Lean se quedó pensativo y le dio vueltas a la idea durante unos días, pero la desestimó. Chaplin seguía más o menos en activo, pero no como actor. Había vuelto a ponerse tras las cámaras en La condesa de Hong-Kong, que resultó un desastre, pero eso era lo de menos. Yo sabía que la propuesta no podía prosperar: demasiada confrontación. Dos egos del calibre de Chaplin y Lean hubieran convertido el plató en un campo de batalla. Y, como bien dijo Lean, Chaplin hubiera desequilibrado la película. Por otro lado, Lean tenía debilidad por Mills: se consideraba su descubridor desde los días de Grandes esperanzas. No puedo decir, desde luego, que me gustara como persona, y su interpretación me pareció un poco excesiva, pero se llevó un Oscar. El papel estaba cantado para eso.Trevor Howard era otro de los viejos amigos de Lean.
Había estado soberbio en Breve encuentro, pero desde entonces habían pasado muchos años y muchas copas, y los años y las copas le habrían agriado considerablemente el carácter. Lean y Bolt habían dibujado el personaje del padre Collins con Alec Guinness en la cabeza, y se lo ofrecieron, pero Guiness era un católico ultraortodoxo, como todos los conversos, y le pareció que el perfil de Collins era “muy cuestionable”. O sea, que dijo que no. A Howard, por su parte, le entró la pájara de que el papel del padre Collins era un asco, una nadería, un secundario, y repetía a todo bicho viviente que lo hacía porque Lean se lo había pedido, solo por eso. A Lean eso le dolía en el alma y le decía que era un personaje central, lo que era una verdad como un templo, un personaje magnífico, pero Howard seguía emperrado con su obsesión.
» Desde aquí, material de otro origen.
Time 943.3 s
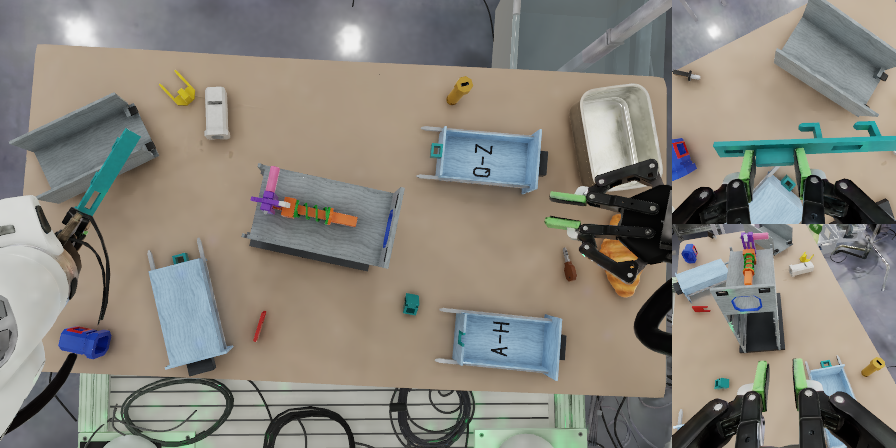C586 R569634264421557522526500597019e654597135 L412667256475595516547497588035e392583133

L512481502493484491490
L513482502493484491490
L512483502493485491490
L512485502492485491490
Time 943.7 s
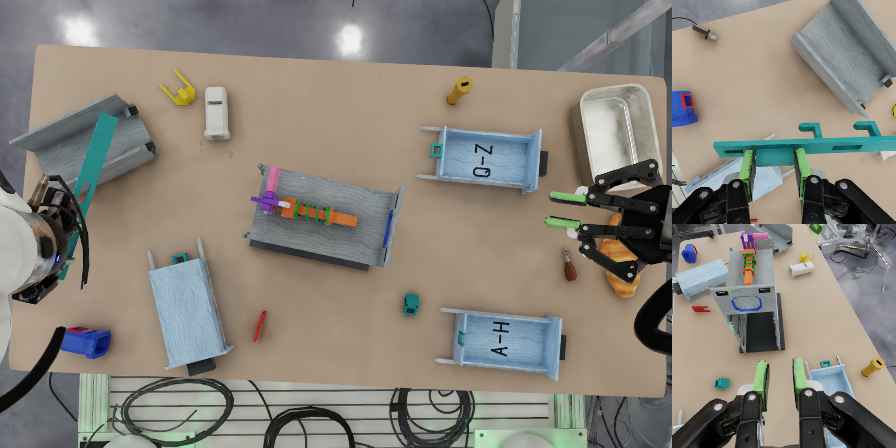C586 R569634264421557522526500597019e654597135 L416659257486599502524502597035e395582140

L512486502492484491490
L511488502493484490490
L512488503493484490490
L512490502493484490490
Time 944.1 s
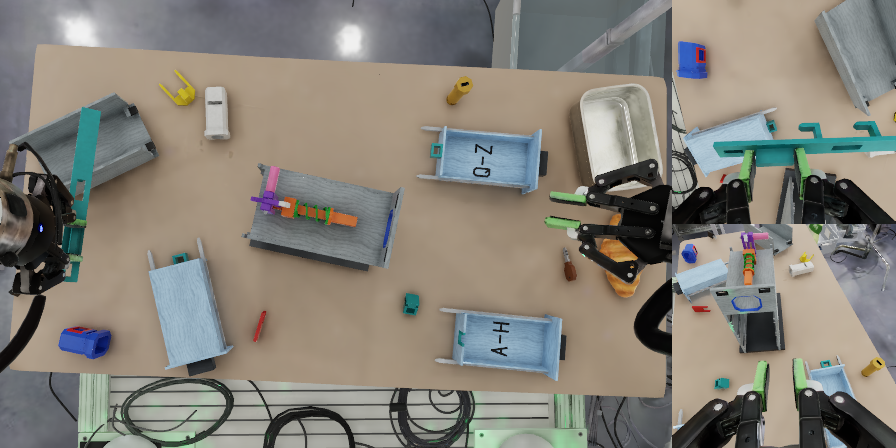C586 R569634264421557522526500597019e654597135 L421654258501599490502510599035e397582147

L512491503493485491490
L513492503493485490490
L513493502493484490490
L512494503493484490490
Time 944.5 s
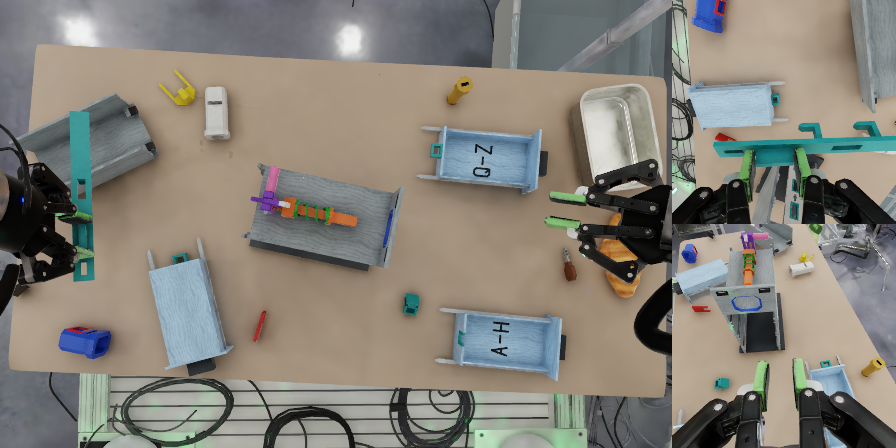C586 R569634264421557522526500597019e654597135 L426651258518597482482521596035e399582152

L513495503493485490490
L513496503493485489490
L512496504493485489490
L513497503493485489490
Luego hizo un trabajo estupendo, pero nos dio el rodaje. Cuando Howard fumaba la impresionante marihuana de Mitchum todo iba bien o medio bien. Cuando pasaba al alcohol estábamos perdidos, y lo sabíamos desde temprana hora, porque en esos días fatales desayunaba con varias pintas de Guinness, una tras otra. Yo tuve un enfrentamiento muy gordo con Howard y la sangre no llegó al río gracias a Mitchum. Estábamos una noche en su casa, cosa frecuente porque Mitchum era un anfitrión divertidísimo y además cocinaba extraordinariamente bien. Y esa noche Howard me saltó a la yugular. “You spanish mongolic bastard” fue lo más suave que me dijo. En esa época yo tenía una leche de borrega negra y por muchísimo menos me liaba a hostias, y a hostias muy bien dadas. Susan me llevó a la cocina para tratar de calmarme y entonces me entró un ataque de risa, porque desde la cocina veo a Mitchum, el tipo más cool del mundo, solucionando la crisis a su manera: sin dejar de sonreir, cogió a Howard del brazo y se lo fue llevando hacia el coche mientras le cantaba, como quien canta una nana, “It’s a long way to Tipperary”. Pero las historias de Mitchum (y unas cuantas historias más) dan para otro capítulo.